La tercera opción es armar un esquema informal de hipoteca inversa. La vivienda podría ser ocupada por alguno de los hijos (y su familia). A cambio de ello, ese dinero ahorrado en el alquiler de una vivienda sirve como “pensión” para los padres dueños de la vivienda. Pasados los años y fallecidos los padres, ese hijo se queda con la vivienda. Esta opción también tiene potenciales problemas: (i) ¿estarán de acuerdo los demás hijos?, (ii) ¿el acuerdo informal se mantendrá en el tiempo?, (iii) ¿el monto de “pensión” es el justo dado el valor de la vivienda?

Finalmente, la cuarta opción es la hipoteca inversa, que en realidad es igual que la tercera opción, pero la valorización de la vivienda es lo que el mercado opina y no tus hijos.
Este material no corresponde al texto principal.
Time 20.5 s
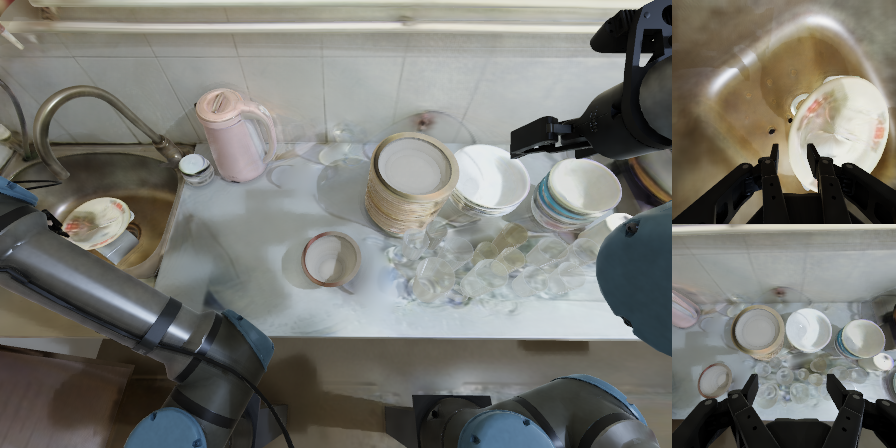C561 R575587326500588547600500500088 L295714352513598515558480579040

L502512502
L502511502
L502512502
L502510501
Ese valor define el tamaño de tu “pensión”. Al fallecimiento, tus hijos podrán definir si se quieren quedar con la vivienda y tendrán la opción de pagar la deuda. Esa deuda será baja si los padres fallecen pronto, y será alta, inclusive mayor al valor de la vivienda si resultan longevos.

Estén atentos, pronto la SBS regulará este mecanismo que podrán ofrecer bancos y compañías de seguros.